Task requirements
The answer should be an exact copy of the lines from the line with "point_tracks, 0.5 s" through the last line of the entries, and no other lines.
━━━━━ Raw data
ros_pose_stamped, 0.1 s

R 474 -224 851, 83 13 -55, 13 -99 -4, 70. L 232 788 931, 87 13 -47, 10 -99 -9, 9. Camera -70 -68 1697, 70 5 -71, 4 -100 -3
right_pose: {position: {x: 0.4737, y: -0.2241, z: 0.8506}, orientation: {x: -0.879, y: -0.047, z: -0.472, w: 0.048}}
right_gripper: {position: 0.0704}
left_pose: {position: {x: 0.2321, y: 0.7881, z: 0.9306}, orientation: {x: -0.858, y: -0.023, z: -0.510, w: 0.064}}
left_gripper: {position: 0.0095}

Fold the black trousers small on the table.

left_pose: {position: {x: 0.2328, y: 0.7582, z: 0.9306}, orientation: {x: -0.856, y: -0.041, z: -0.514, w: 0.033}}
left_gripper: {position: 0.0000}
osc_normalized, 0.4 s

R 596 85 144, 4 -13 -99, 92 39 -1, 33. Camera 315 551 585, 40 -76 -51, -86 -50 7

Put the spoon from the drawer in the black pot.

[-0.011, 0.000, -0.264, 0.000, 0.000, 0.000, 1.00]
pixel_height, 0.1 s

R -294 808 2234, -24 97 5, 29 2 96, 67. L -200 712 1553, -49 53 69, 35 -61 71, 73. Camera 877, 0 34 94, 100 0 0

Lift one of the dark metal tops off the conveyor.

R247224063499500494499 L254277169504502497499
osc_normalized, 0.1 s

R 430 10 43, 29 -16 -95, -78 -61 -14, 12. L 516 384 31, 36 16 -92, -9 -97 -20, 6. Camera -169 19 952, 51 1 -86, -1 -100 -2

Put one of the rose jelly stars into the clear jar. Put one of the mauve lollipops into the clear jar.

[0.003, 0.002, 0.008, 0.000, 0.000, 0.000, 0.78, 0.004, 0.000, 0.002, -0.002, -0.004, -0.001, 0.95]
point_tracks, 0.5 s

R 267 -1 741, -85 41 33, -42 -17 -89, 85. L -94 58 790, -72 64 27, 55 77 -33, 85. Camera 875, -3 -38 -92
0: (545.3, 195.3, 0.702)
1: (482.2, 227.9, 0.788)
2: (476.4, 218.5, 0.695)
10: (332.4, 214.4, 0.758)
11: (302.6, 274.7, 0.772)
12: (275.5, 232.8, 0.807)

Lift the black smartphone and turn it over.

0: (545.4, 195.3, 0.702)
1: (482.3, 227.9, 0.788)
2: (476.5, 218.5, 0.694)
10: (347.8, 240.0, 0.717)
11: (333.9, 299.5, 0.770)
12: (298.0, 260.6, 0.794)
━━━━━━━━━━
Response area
point_tracks, 0.5 s

R 267 -1 741, -85 41 33, -42 -17 -89, 85. L -94 58 790, -72 64 27, 55 77 -33, 85. Camera 875, -3 -38 -92
0: (545.3, 195.3, 0.702)
1: (482.2, 227.9, 0.788)
2: (476.4, 218.5, 0.695)
10: (332.4, 214.4, 0.758)
11: (302.6, 274.7, 0.772)
12: (275.5, 232.8, 0.807)

Lift the black smartphone and turn it over.

0: (545.4, 195.3, 0.702)
1: (482.3, 227.9, 0.788)
2: (476.5, 218.5, 0.694)
10: (347.8, 240.0, 0.717)
11: (333.9, 299.5, 0.770)
12: (298.0, 260.6, 0.794)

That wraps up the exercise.